This Startup Wants To Catch Cancer Before It Spreads
- 01The Needle-in-a-Haystack Problem as a Moat
- 02The Three-Step Platform Strategy (Tesla-Like Sequencing)
- 03Interdisciplinary Individuals (Not Teams) as a Structural Advantage
Lightcone Podcast Summary
1. Key Themes
The Needle-in-a-Haystack Problem as a Moat
The core technical challenge Billion-to-One solved — detecting a single mutated base pair among 3 billion — is so hard that it took an interdisciplinary approach most labs couldn't muster. Their proprietary solution of adding synthetic DNA (QCTs) before amplification to mathematically subtract noise is a genuine technical moat, not just a feature advantage.
"There are 3 billion base pairs in the human genome... it's usually only one base pair that's different. So you're looking for one base pair that's different out of billions." — Oguzhan Atay 00:00:12
"That converts a difficult biology problem to almost a simple mathematical problem." — David Tsao 00:04:14
The Three-Step Platform Strategy (Tesla-Like Sequencing)
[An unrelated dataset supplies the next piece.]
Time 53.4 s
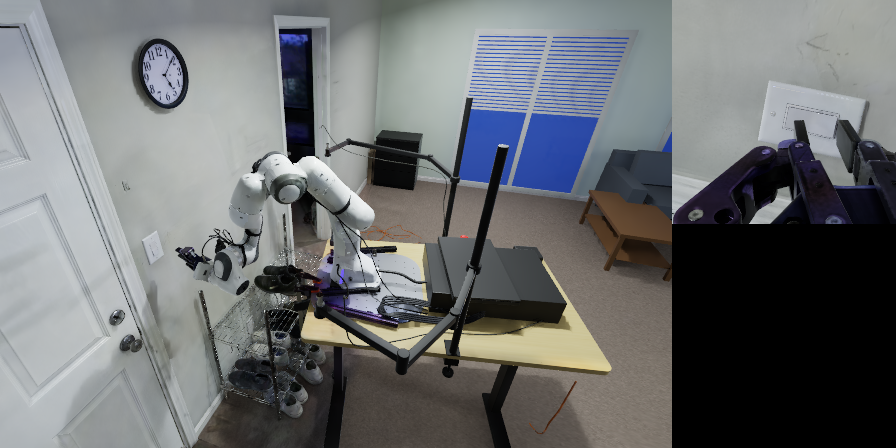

Billion-to-One deliberately sequenced their markets from least capital-intensive to most — prenatal testing → late-stage cancer (MRD) → early-stage cancer screening — using each step's revenue to fund the next. This was planned from year one of the company.
"One year into the company, it is actually laid out that we would start at prenatal genetics, then go into late-stage cancers, and then go into early-stage cancers in this way." — David Tsao 00:13:15
"If we started on the oncology side, it would have been far more difficult to achieve that initial successful commercialization that gave us more resources to be able to build new tests." — David Tsao 00:13:54
Interdisciplinary Individuals (Not Teams) as a Structural Advantage
Rather than building interdisciplinary teams, Billion-to-One specifically hires interdisciplinary people — scientists who can both generate and analyze data. This collapses iteration cycles by an order of magnitude and eliminates bureaucratic handoffs.
"One of the ways we actually hire scientists is we say, we're not looking to build an interdisciplinary team here. We're actually looking for interdisciplinary people." — Oguzhan Atay 00:15:32
"We have found that having that iterative cycle within one scientist actually accelerates the work that they do by an order of magnitude." — David Tsao 00:15:40
2. Contrarian Perspectives
Being Resource-Limited Is a Strategic Advantage
Most founders treat capital scarcity as a handicap. David Tsao argues it was actually the forcing function that made Billion-to-One's approach superior — forcing the step-by-step commercialization that a well-funded competitor would have skipped.
"Being resource-limited is sometimes very helpful, right? If you wanted to solve early detection from the very beginning without having this step-by-step approach, you would have to raise more than a billion dollars without generating a single dollar of revenue. And as first-time founders, we knew that we could never do that." — David Tsao 00:18:59
Liquid Biopsy Can Outperform Tissue Biopsy for Certain Cancers
The conventional assumption is that tissue biopsy is the gold standard. But the patient case study shared reveals a scenario where the tissue biopsy missed a key mutation because it only sampled one location, while the blood test captured tumor DNA from all metastatic sites simultaneously — suggesting liquid biopsy is superior in heterogeneous, metastatic cancers.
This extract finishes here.